Agriculture Reference
In-Depth Information
4.6.2 Supervised Classification
Supervised classification is an essential tool for extracting quantitative information
from remotely sensed image data. Supervised classification is much more accurate
for mapping classes, but heavily depends on the cognition and skills of the image
specialist. Supervised classification is a very complex topic, and involves different
steps.
Some pre-processing is required before pixels can be classified into known
classes.

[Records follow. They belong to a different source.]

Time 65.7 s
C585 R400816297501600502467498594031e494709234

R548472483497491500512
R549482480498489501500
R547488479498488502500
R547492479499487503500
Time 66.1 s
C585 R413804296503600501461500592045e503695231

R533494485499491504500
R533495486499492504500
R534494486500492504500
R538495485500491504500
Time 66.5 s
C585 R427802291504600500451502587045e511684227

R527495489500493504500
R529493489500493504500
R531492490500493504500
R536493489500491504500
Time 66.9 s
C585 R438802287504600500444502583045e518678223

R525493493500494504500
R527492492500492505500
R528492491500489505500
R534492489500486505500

One of the most important pre-processing operations is to find similar
regions in the image (from a spectral point of view), and collect the main spectral
characteristics of the classes we are interested in. These homogenous regions are
then used to determine the training sites in the following classification. This topic is
linked to the choice of statistical unit (see Chap. 5 ) .

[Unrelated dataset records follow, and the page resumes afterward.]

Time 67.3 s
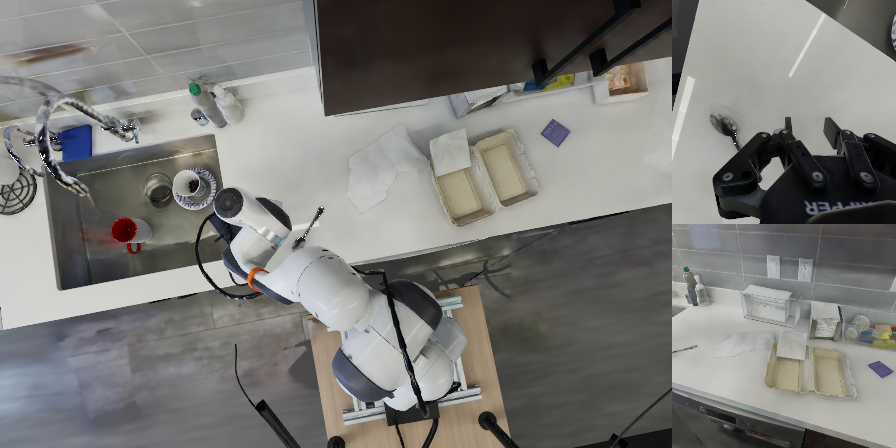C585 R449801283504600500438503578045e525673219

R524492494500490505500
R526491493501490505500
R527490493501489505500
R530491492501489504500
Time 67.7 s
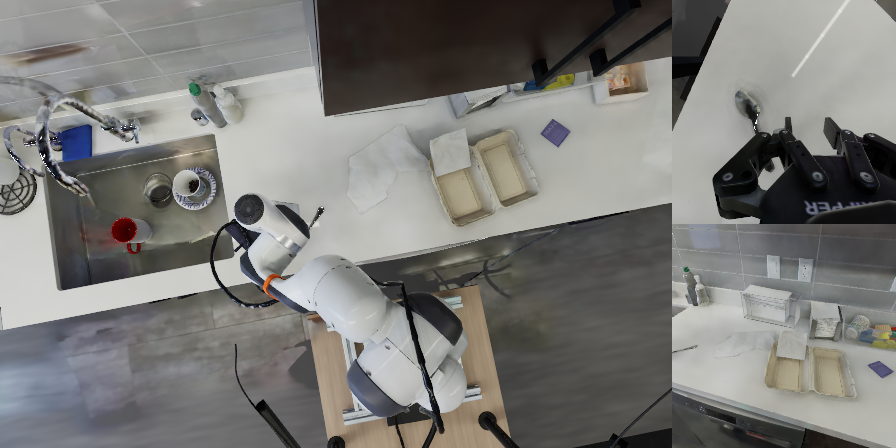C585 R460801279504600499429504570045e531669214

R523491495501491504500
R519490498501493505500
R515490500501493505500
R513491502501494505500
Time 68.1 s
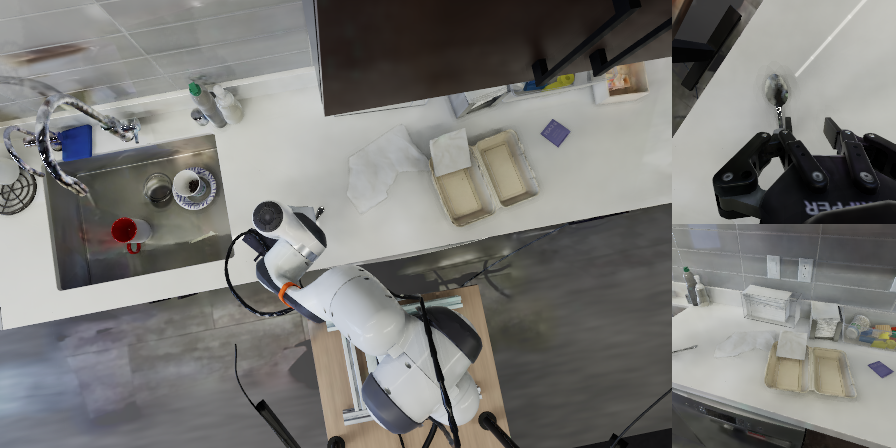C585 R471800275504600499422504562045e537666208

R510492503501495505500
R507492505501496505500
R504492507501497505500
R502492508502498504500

A variety of algorithms are available for supervised classification, ranging from
those based upon probability distribution models for the classes of interest, to those
in which the multispectral space is partitioned into class-specific regions using
optimally located surfaces.
In supervised classification, the set of labels to be assigned to the regions is a
priori known. In agricultural surveys, the classical situation is that a sample of
spatial units is selected from a frame covering the domain. These units can be
points, regular or irregular polygons (Sects. 1.4 and 3.2 ), or geocoded data mapped
through an agricultural household survey. These sources of information constitute
the basic set of labels that are defined in the questionnaire (see Sect. 9.2 ), and their
geographical positions are available from randomly selected portions of land.

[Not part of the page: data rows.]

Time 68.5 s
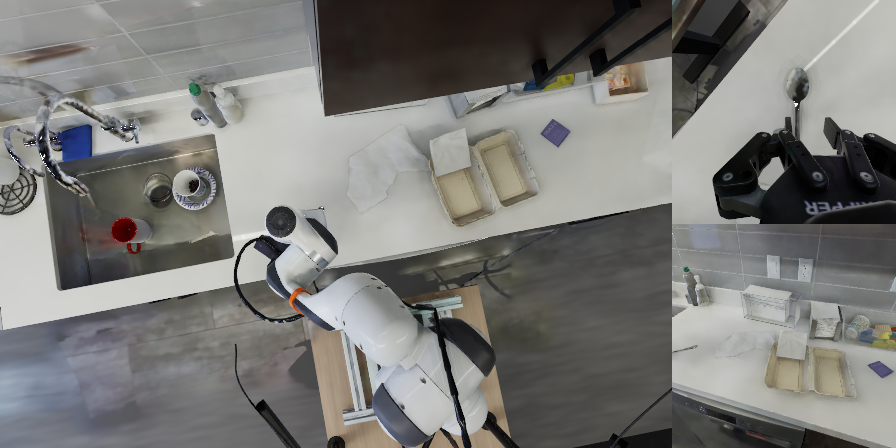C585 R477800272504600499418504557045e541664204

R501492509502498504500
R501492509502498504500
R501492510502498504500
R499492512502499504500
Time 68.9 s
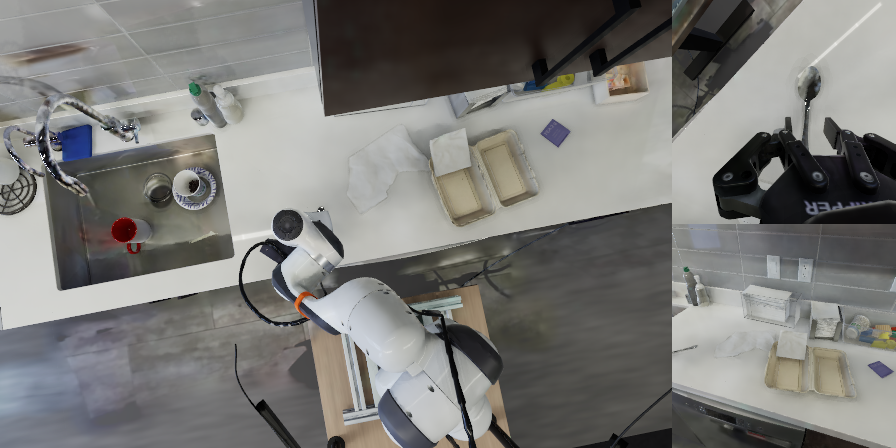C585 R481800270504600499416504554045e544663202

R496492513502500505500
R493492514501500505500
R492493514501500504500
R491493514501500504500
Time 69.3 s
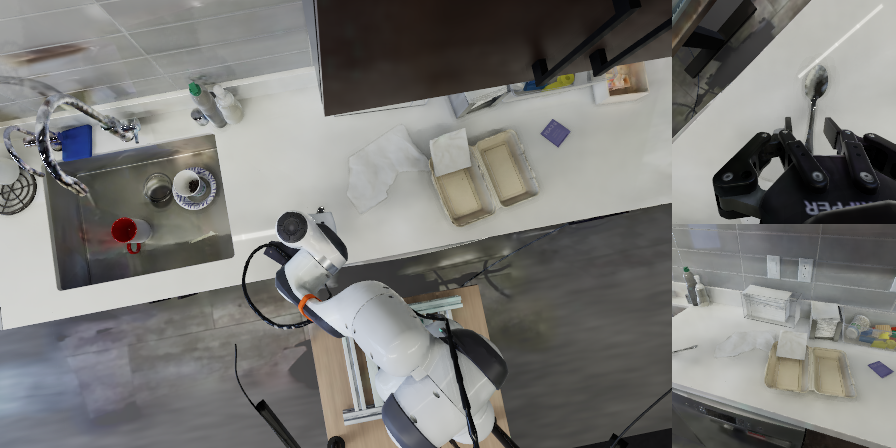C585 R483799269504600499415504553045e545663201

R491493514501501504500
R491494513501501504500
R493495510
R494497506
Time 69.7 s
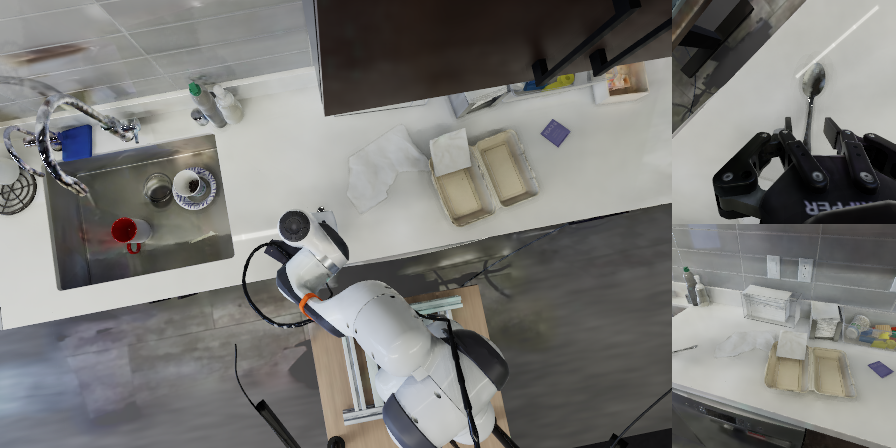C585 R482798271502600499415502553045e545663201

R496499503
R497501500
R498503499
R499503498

The general procedure for using these data is as follows:
• Step 1. Define the list of labels for classifying the RS image, by aggregating or
eliminating codes defined in the ground survey. The main reason for modifying
the list of labels is that not all the land cover codes can be discriminated using
remotely sensed data. Besides, some can only be discriminated (particularly in
some period of the year) if they are aggregated (for example, barley, soft wheat,
and durum wheat).
• Step 2. Choose some pixels that are representative of each class of interest, to
form the so-called training areas. From a technical point of view, this operation
is usually performed by overlapping the raster satellite or airborne image with a
vector map observed using a ground survey. This phase, denoted as feature
extraction, can be either automatic or manual, depending on the quality of the
ground data and the geometric accuracy with the overlapping image.
• Step 3. Use the training areas to estimate the parameters of the chosen classifi-
cation algorithm.
• Step 4. The labels are assigned to pixels, and the image is classified.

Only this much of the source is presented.